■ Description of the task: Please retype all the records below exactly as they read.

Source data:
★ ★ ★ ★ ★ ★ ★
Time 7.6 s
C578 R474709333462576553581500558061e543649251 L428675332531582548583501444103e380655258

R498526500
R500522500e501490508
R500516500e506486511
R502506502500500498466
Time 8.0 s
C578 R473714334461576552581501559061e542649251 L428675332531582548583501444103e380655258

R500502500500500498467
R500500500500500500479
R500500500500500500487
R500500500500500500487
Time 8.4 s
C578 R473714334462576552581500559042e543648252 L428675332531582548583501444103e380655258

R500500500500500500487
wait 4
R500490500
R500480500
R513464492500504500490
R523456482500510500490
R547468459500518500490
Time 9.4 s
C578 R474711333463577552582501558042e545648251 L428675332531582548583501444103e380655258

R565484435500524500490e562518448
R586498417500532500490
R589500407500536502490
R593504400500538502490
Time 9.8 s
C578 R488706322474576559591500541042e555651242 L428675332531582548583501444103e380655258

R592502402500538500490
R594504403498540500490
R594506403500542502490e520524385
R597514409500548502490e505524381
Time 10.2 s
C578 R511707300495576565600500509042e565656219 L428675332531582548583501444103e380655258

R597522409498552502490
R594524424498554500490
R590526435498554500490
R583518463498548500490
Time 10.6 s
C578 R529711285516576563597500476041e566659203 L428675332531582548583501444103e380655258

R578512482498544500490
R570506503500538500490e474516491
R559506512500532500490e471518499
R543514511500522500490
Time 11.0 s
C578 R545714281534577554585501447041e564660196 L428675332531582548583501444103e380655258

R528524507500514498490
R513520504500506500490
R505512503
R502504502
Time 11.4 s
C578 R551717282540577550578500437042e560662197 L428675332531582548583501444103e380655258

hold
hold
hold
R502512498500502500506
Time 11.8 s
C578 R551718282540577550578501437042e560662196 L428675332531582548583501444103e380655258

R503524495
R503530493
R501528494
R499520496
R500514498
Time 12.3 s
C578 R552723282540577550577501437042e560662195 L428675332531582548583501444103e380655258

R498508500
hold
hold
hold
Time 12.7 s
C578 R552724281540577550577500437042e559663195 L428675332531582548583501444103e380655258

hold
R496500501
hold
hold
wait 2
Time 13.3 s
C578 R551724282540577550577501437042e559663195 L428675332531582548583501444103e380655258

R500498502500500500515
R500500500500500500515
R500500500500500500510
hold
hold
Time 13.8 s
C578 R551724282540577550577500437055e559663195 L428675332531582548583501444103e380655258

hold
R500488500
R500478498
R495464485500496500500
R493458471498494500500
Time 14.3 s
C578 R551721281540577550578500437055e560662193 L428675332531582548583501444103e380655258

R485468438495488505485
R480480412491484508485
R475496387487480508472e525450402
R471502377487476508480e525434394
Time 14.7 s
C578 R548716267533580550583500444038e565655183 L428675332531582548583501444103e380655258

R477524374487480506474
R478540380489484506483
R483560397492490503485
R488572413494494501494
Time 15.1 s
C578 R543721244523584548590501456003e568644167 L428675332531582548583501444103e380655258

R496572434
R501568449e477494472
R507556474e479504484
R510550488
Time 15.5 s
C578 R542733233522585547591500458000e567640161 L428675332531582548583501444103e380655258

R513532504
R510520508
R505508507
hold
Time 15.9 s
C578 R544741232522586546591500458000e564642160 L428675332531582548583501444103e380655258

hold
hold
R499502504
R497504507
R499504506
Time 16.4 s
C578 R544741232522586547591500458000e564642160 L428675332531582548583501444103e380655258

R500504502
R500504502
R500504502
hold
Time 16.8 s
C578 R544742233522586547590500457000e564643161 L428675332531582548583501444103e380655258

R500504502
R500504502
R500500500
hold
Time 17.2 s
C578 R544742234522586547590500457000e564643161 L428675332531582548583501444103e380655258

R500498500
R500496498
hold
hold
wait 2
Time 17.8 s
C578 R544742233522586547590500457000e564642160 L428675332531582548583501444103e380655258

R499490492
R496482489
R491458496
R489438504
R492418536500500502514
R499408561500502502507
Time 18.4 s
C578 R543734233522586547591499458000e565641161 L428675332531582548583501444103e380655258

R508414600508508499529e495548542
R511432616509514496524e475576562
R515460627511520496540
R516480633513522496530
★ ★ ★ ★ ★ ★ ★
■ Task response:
Time 7.6 s
C578 R474709333462576553581500558061e543649251 L428675332531582548583501444103e380655258

R498526500
R500522500e501490508
R500516500e506486511
R502506502500500498466
Time 8.0 s
C578 R473714334461576552581501559061e542649251 L428675332531582548583501444103e380655258

R500502500500500498467
R500500500500500500479
R500500500500500500487
R500500500500500500487
Time 8.4 s
C578 R473714334462576552581500559042e543648252 L428675332531582548583501444103e380655258

R500500500500500500487
wait 4
R500490500
R500480500
R513464492500504500490
R523456482500510500490
R547468459500518500490
Time 9.4 s
C578 R474711333463577552582501558042e545648251 L428675332531582548583501444103e380655258

R565484435500524500490e562518448
R586498417500532500490
R589500407500536502490
R593504400500538502490
Time 9.8 s
C578 R488706322474576559591500541042e555651242 L428675332531582548583501444103e380655258

R592502402500538500490
R594504403498540500490
R594506403500542502490e520524385
R597514409500548502490e505524381
Time 10.2 s
C578 R511707300495576565600500509042e565656219 L428675332531582548583501444103e380655258

R597522409498552502490
R594524424498554500490
R590526435498554500490
R583518463498548500490
Time 10.6 s
C578 R529711285516576563597500476041e566659203 L428675332531582548583501444103e380655258

R578512482498544500490
R570506503500538500490e474516491
R559506512500532500490e471518499
R543514511500522500490
Time 11.0 s
C578 R545714281534577554585501447041e564660196 L428675332531582548583501444103e380655258

R528524507500514498490
R513520504500506500490
R505512503
R502504502
Time 11.4 s
C578 R551717282540577550578500437042e560662197 L428675332531582548583501444103e380655258

hold
hold
hold
R502512498500502500506
Time 11.8 s
C578 R551718282540577550578501437042e560662196 L428675332531582548583501444103e380655258

R503524495
R503530493
R501528494
R499520496
R500514498
Time 12.3 s
C578 R552723282540577550577501437042e560662195 L428675332531582548583501444103e380655258

R498508500
hold
hold
hold
Time 12.7 s
C578 R552724281540577550577500437042e559663195 L428675332531582548583501444103e380655258

hold
R496500501
hold
hold
wait 2
Time 13.3 s
C578 R551724282540577550577501437042e559663195 L428675332531582548583501444103e380655258

R500498502500500500515
R500500500500500500515
R500500500500500500510
hold
hold
Time 13.8 s
C578 R551724282540577550577500437055e559663195 L428675332531582548583501444103e380655258

hold
R500488500
R500478498
R495464485500496500500
R493458471498494500500
Time 14.3 s
C578 R551721281540577550578500437055e560662193 L428675332531582548583501444103e380655258

R485468438495488505485
R480480412491484508485
R475496387487480508472e525450402
R471502377487476508480e525434394
Time 14.7 s
C578 R548716267533580550583500444038e565655183 L428675332531582548583501444103e380655258

R477524374487480506474
R478540380489484506483
R483560397492490503485
R488572413494494501494
Time 15.1 s
C578 R543721244523584548590501456003e568644167 L428675332531582548583501444103e380655258

R496572434
R501568449e477494472
R507556474e479504484
R510550488
Time 15.5 s
C578 R542733233522585547591500458000e567640161 L428675332531582548583501444103e380655258

R513532504
R510520508
R505508507
hold
Time 15.9 s
C578 R544741232522586546591500458000e564642160 L428675332531582548583501444103e380655258

hold
hold
R499502504
R497504507
R499504506
Time 16.4 s
C578 R544741232522586547591500458000e564642160 L428675332531582548583501444103e380655258

R500504502
R500504502
R500504502
hold
Time 16.8 s
C578 R544742233522586547590500457000e564643161 L428675332531582548583501444103e380655258

R500504502
R500504502
R500500500
hold
Time 17.2 s
C578 R544742234522586547590500457000e564643161 L428675332531582548583501444103e380655258

R500498500
R500496498
hold
hold
wait 2
Time 17.8 s
C578 R544742233522586547590500457000e564642160 L428675332531582548583501444103e380655258

R499490492
R496482489
R491458496
R489438504
R492418536500500502514
R499408561500502502507
Time 18.4 s
C578 R543734233522586547591499458000e565641161 L428675332531582548583501444103e380655258

R508414600508508499529e495548542
R511432616509514496524e475576562
R515460627511520496540
R516480633513522496530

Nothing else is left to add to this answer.